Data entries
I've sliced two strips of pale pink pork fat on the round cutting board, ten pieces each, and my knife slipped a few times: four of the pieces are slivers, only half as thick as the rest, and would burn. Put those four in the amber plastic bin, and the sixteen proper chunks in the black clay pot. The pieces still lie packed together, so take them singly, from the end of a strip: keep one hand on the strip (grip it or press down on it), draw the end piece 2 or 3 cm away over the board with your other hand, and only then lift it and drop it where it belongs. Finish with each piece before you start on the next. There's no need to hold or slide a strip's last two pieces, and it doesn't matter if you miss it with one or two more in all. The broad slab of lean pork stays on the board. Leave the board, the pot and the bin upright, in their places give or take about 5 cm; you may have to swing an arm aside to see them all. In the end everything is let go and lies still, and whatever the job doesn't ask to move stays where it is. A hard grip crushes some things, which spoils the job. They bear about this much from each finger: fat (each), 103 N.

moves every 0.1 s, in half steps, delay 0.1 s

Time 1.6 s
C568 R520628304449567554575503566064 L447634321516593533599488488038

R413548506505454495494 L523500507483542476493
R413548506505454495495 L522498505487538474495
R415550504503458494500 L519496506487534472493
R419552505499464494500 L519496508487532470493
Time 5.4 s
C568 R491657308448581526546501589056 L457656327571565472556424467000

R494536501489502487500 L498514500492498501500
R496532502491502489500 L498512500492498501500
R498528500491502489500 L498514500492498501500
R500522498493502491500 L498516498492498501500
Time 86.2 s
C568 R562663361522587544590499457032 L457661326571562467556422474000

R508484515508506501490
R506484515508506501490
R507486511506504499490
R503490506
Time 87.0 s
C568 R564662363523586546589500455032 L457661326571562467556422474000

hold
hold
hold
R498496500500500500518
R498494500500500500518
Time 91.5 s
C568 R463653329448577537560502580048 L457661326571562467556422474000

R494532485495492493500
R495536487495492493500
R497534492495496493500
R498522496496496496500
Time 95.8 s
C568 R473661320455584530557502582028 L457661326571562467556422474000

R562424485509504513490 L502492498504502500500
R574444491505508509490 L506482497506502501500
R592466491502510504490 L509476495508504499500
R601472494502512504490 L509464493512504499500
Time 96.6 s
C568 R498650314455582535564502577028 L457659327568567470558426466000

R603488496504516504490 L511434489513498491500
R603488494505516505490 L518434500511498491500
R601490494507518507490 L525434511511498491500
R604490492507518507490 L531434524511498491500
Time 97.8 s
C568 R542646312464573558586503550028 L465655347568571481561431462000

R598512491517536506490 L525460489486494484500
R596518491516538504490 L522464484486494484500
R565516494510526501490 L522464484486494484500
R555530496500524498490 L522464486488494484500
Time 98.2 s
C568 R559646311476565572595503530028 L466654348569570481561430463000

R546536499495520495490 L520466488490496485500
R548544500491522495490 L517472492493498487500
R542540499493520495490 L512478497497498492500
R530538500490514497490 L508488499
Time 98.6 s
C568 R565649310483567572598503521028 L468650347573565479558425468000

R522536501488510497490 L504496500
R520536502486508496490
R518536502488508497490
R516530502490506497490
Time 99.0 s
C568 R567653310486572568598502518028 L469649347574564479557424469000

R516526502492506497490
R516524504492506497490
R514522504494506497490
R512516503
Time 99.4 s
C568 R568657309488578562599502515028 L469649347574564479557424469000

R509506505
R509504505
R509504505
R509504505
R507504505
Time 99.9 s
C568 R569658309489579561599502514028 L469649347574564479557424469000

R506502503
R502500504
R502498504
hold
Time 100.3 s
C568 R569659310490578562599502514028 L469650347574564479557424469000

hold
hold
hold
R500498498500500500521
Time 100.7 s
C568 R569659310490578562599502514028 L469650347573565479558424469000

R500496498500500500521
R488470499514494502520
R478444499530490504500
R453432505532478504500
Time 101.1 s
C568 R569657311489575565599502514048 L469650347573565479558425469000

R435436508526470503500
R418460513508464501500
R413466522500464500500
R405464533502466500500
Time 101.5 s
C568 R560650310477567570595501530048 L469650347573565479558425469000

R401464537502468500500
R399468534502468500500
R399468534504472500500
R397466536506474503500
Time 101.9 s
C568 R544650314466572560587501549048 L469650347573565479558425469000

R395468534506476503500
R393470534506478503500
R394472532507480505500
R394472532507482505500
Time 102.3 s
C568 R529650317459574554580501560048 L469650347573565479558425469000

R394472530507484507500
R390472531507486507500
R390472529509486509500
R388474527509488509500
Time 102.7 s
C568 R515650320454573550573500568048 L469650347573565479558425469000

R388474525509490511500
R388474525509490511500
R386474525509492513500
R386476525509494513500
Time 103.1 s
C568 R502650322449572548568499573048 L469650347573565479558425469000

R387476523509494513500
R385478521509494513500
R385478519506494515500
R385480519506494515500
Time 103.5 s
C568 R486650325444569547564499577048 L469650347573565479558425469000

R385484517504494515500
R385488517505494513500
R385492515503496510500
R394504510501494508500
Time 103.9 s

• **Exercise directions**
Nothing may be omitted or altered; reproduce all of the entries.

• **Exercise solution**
I've sliced two strips of pale pink pork fat on the round cutting board, ten pieces each, and my knife slipped a few times: four of the pieces are slivers, only half as thick as the rest, and would burn. Put those four in the amber plastic bin, and the sixteen proper chunks in the black clay pot. The pieces still lie packed together, so take them singly, from the end of a strip: keep one hand on the strip (grip it or press down on it), draw the end piece 2 or 3 cm away over the board with your other hand, and only then lift it and drop it where it belongs. Finish with each piece before you start on the next. There's no need to hold or slide a strip's last two pieces, and it doesn't matter if you miss it with one or two more in all. The broad slab of lean pork stays on the board. Leave the board, the pot and the bin upright, in their places give or take about 5 cm; you may have to swing an arm aside to see them all. In the end everything is let go and lies still, and whatever the job doesn't ask to move stays where it is. A hard grip crushes some things, which spoils the job. They bear about this much from each finger: fat (each), 103 N.

moves every 0.1 s, in half steps, delay 0.1 s

Time 1.6 s
C568 R520628304449567554575503566064 L447634321516593533599488488038

R413548506505454495494 L523500507483542476493
R413548506505454495495 L522498505487538474495
R415550504503458494500 L519496506487534472493
R419552505499464494500 L519496508487532470493
Time 5.4 s
C568 R491657308448581526546501589056 L457656327571565472556424467000

R494536501489502487500 L498514500492498501500
R496532502491502489500 L498512500492498501500
R498528500491502489500 L498514500492498501500
R500522498493502491500 L498516498492498501500
Time 86.2 s
C568 R562663361522587544590499457032 L457661326571562467556422474000

R508484515508506501490
R506484515508506501490
R507486511506504499490
R503490506
Time 87.0 s
C568 R564662363523586546589500455032 L457661326571562467556422474000

hold
hold
hold
R498496500500500500518
R498494500500500500518
Time 91.5 s
C568 R463653329448577537560502580048 L457661326571562467556422474000

R494532485495492493500
R495536487495492493500
R497534492495496493500
R498522496496496496500
Time 95.8 s
C568 R473661320455584530557502582028 L457661326571562467556422474000

R562424485509504513490 L502492498504502500500
R574444491505508509490 L506482497506502501500
R592466491502510504490 L509476495508504499500
R601472494502512504490 L509464493512504499500
Time 96.6 s
C568 R498650314455582535564502577028 L457659327568567470558426466000

R603488496504516504490 L511434489513498491500
R603488494505516505490 L518434500511498491500
R601490494507518507490 L525434511511498491500
R604490492507518507490 L531434524511498491500
Time 97.8 s
C568 R542646312464573558586503550028 L465655347568571481561431462000

R598512491517536506490 L525460489486494484500
R596518491516538504490 L522464484486494484500
R565516494510526501490 L522464484486494484500
R555530496500524498490 L522464486488494484500
Time 98.2 s
C568 R559646311476565572595503530028 L466654348569570481561430463000

R546536499495520495490 L520466488490496485500
R548544500491522495490 L517472492493498487500
R542540499493520495490 L512478497497498492500
R530538500490514497490 L508488499
Time 98.6 s
C568 R565649310483567572598503521028 L468650347573565479558425468000

R522536501488510497490 L504496500
R520536502486508496490
R518536502488508497490
R516530502490506497490
Time 99.0 s
C568 R567653310486572568598502518028 L469649347574564479557424469000

R516526502492506497490
R516524504492506497490
R514522504494506497490
R512516503
Time 99.4 s
C568 R568657309488578562599502515028 L469649347574564479557424469000

R509506505
R509504505
R509504505
R509504505
R507504505
Time 99.9 s
C568 R569658309489579561599502514028 L469649347574564479557424469000

R506502503
R502500504
R502498504
hold
Time 100.3 s
C568 R569659310490578562599502514028 L469650347574564479557424469000

hold
hold
hold
R500498498500500500521
Time 100.7 s
C568 R569659310490578562599502514028 L469650347573565479558424469000

R500496498500500500521
R488470499514494502520
R478444499530490504500
R453432505532478504500
Time 101.1 s
C568 R569657311489575565599502514048 L469650347573565479558425469000

R435436508526470503500
R418460513508464501500
R413466522500464500500
R405464533502466500500
Time 101.5 s
C568 R560650310477567570595501530048 L469650347573565479558425469000

R401464537502468500500
R399468534502468500500
R399468534504472500500
R397466536506474503500
Time 101.9 s
C568 R544650314466572560587501549048 L469650347573565479558425469000

R395468534506476503500
R393470534506478503500
R394472532507480505500
R394472532507482505500
Time 102.3 s
C568 R529650317459574554580501560048 L469650347573565479558425469000

R394472530507484507500
R390472531507486507500
R390472529509486509500
R388474527509488509500
Time 102.7 s
C568 R515650320454573550573500568048 L469650347573565479558425469000

R388474525509490511500
R388474525509490511500
R386474525509492513500
R386476525509494513500
Time 103.1 s
C568 R502650322449572548568499573048 L469650347573565479558425469000

R387476523509494513500
R385478521509494513500
R385478519506494515500
R385480519506494515500
Time 103.5 s
C568 R486650325444569547564499577048 L469650347573565479558425469000

R385484517504494515500
R385488517505494513500
R385492515503496510500
R394504510501494508500
Time 103.9 s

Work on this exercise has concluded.